I wanted to start the year, as I mean to go on: reading, writing and reviewing. I could not have chosen a better book to start off my reviews for 2018. Robin Steven’s gloriously conceived story, set in the 1930s at an English boarding school is a real romp and I found it very hard to put down. I will confess that, initially, I was somewhat sceptical, as I love a good murder mystery and my favourite writer in the genre is Agatha Christie (particularly as I live within 10 miles of Greenaway). As a voracious reader when I was young, I started reading Christie novels when I was 10 or 11. I think my Mum was trying to find an author who had written enough books to keep me quiet and which I wasn’t too young to understand. So, I like a good plot twist, I love trying to solve who did it before I am told and I always love the great reveal at the end. Could Robin Stevens do the same? Could she possibly write for a young audience and captivate them, as Christie had done for me?

The story is told from the perspective of the thoughtful Hazel Wong. Hazel is an interesting girl.

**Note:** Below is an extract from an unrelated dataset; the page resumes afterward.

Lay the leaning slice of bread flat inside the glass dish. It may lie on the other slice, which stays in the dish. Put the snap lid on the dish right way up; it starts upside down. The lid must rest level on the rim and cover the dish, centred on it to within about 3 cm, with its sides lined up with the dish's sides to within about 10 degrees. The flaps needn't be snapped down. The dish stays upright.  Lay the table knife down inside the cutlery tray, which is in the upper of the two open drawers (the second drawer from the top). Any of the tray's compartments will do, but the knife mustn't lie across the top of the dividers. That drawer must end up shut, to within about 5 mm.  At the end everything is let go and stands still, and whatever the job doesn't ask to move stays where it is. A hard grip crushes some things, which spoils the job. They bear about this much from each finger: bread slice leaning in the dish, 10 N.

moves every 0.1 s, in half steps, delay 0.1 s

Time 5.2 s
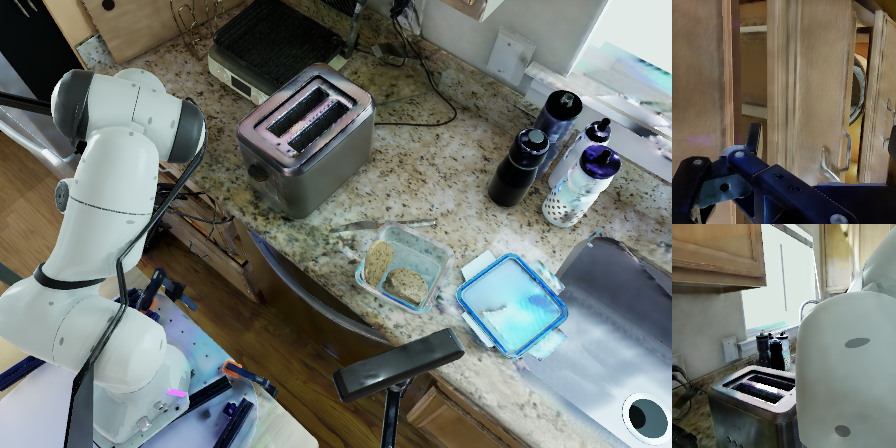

She’s from Hong Kong and has been sent to a British boarding school, as her father wants her to have the best education. Interestingly, having worked in an all girls’ boarding school myself only 10 years ago, this was still the case. Many lovely Cantonese girls would find themselves arriving at Heathrow and on a coach to a rural Devon school. Deepdean sounds somewhat similar! Anyway, Hazel keeps the notes on the murder that takes place in the first few pages of the novel and is led into all sorts of scrapes by her best friend and president of the Detective Society, Daisy Wells. Hazel envies the blond, blue eyed Daisy, who is incredibly popular and pretty. However their unlikely friendship is forged when Hazel reveals that she knows Daisy hides how clever she is to everyone.  Daisy realises that Hazel is the steady character who can curb her impetuous tendencies and as such they form the Detective Society.

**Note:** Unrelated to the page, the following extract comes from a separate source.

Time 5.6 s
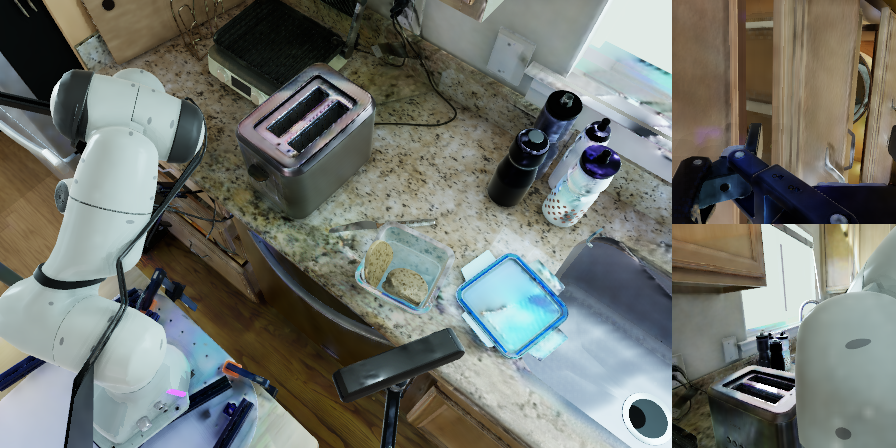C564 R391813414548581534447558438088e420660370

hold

Their ingenuity and determination to uncover what has happened to poor Miss Bell, the Science Mistress, is both hilarious and haphazard. As they roam about Deepdean taking on the roles of Sherlock and Watson, they uncover a series of clues that they carefully put together. Hazel, spends the novel terrified that the murderer knows who she is and at the end, it turns out they do indeed know that Daisy and Hazel have uncovered their secret. In amongst all the investigation, they have buns, midnight feasts, seances and various lessons. They have a group of loyal friends, use words like ‘chump’ and ‘dunce’ and lead us on a merry dance through the 1930s experience of being at a girls’ boarding school. It’s all jolly good fun!

Does Robin Stevens achieve the goals I set out for a good murder mystery at the start of this Blog? Yes she does! Ooo, I thought I had it solved but red herrings galore abound and, like the girls, I charged off down a number of dead ends. I think I was too convinced that only Hazel could really solve the mystery as she was thoughtful … but Stevens was way ahead of me and cleverly demonstrated that the team is more important than the individual. I must admit that this was a cracking good read and if it wasn’t for the fact that I have a pile of books to get through to review, I probably would have read the rest of them straight away (summer hols aren’t too far away!).

Who should read this?

I think anyone (boy or girl) in years 6 – 8 would love this. It brings in a sense of history, is linguistically beautiful and the story makes you think. Of course, the heroes are Hazel and Daisy and I like seeing strong female leads in a novel. I think teaching suspense and pace is something that is quite hard to do and this would be a cracking novel to use to teach the art of writing great tension. And I think if you want to read something that has you scratching your head about whodunnit … well here it is!